This is the next version of the SPIRAL-generated FFT code for C99 and
Chapel.  A quick inspection makes it look like the Chapel code has not
changed since v0.  The C99 version has.  There still seem to be
differences between the two in terms of number of global arrays
inserted and temp variables around loop structures.

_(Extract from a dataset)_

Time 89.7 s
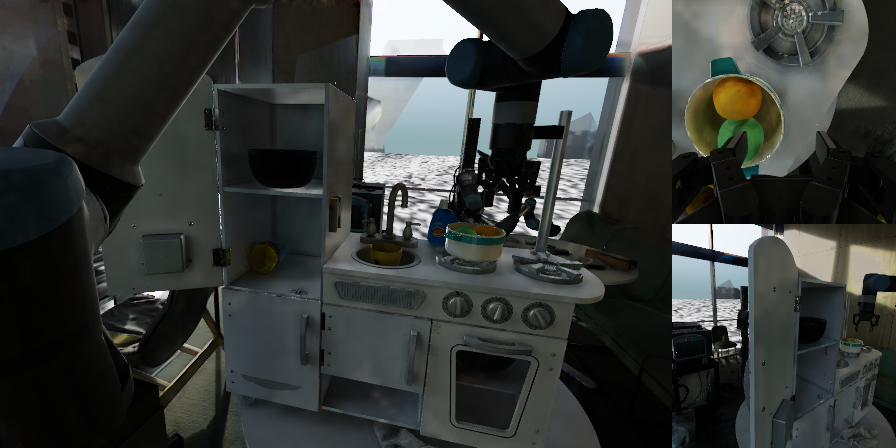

Here is reported performance from Franz:

--------------------------------------

Spiral 5.0 Chapel FFT example

fft_2: 0.08us = 125.0 Mflop/s
fft_4: 0.2us = 200.0 Mflop/s
fft_8: 0.44us = 272.727 Mflop/s
fft_16: 1.04us = 307.692 Mflop/s
fft_32: 3.98us = 201.005 Mflop/s
fft_64: 7.14us = 268.908 Mflop/s
fft_128: 18.34us = 244.275 Mflop/s
fft_256: 45.28us = 226.148 Mflop/s
fft_512: 97.42us = 236.502 Mflop/s
fft_1024: 222.32us = 230.299 Mflop/s
fft_2048: 584.14us = 192.83 Mflop/s


Spiral 5.0 Chapel FFT example -- C99 version, Intel C++ Compiler
fft_2: 4 ns = 2.174 Gflop/s
fft_4: 10 ns = 3.810 Gflop/s
fft_8: 26 ns = 4.596 Gflop/s
fft_16: 64 ns = 4.937 Gflop/s
fft_32: 156 ns = 5.107 Gflop/s
fft_64: 462 ns = 4.147 Gflop/s
fft_128: 1071 ns = 4.180 Gflop/s
fft_256: 2847 ns = 3.597 Gflop/s
fft_512: 6043 ns = 3.813 Gflop/s
fft_1024: 13644 ns = 3.753 Gflop/s
fft_2048: 32299 ns = 3.487 Gflop/s


Spiral 5.0 Chapel FFT example -- C99 version, GNU C Compiler
fft_2: 6 ns = 1.587 Gflop/s
fft_4: 15 ns = 2.581 Gflop/s
fft_8: 34 ns = 3.456 Gflop/s
fft_16: 101 ns = 3.156 Gflop/s
fft_32: 289 ns = 2.765 Gflop/s
fft_64: 724 ns = 2.652 Gflop/s
fft_128: 1639 ns = 2.732 Gflop/s
fft_256: 4243 ns = 2.413 Gflop/s
fft_512: 9395 ns = 2.452 Gflop/s
fft_1024: 21086 ns = 2.428 Gflop/s
fft_2048: 48838 ns = 2.306 Gflop/s

--------------------------------------

Here is what I got on solitary on my first runs:

Spiral 5.0 Chapel FFT example

fft_2: 0.02032us = 492.126 Mflop/s
fft_4: 0.0312us = 1282.05 Mflop/s
fft_8: 0.08478us = 1415.43 Mflop/s
fft_16: 0.20608us = 1552.8 Mflop/s
fft_32: 0.47252us = 1693.05 Mflop/s
fft_64: 1.27694us = 1503.59 Mflop/s
fft_128: 3.29994us = 1357.6 Mflop/s
fft_256: 7.43832us = 1376.65 Mflop/s
fft_512: 18.5509us = 1241.99 Mflop/s
fft_1024: 39.4768us = 1296.97 Mflop/s
fft_2048: 88.5819us = 1271.59 Mflop/s

Spiral 5.0 Chapel FFT example -- C99 version, GNU C Compiler
fft_2: 10 ns = 1.000 Gflop/s
fft_4: 20 ns = 2.000 Gflop/s
fft_8: 291 ns = 0.411 Gflop/s
fft_16: 1032 ns = 0.310 Gflop/s
fft_32: 2638 ns = 0.303 Gflop/s
fft_64: 7908 ns = 0.243 Gflop/s
fft_128: 18475 ns = 0.242 Gflop/s
fft_256: 70659 ns = 0.145 Gflop/s
fft_512: 162776 ns = 0.142 Gflop/s
fft_1024: 253733 ns = 0.202 Gflop/s
fft_2048: 574722 ns = 0.196 Gflop/s

---------------------------

After some emails, we decided that there were a number of things that
made Franz' experiments not be apples-to-apples comparisons, so we
put the ball back in his court to clean these up.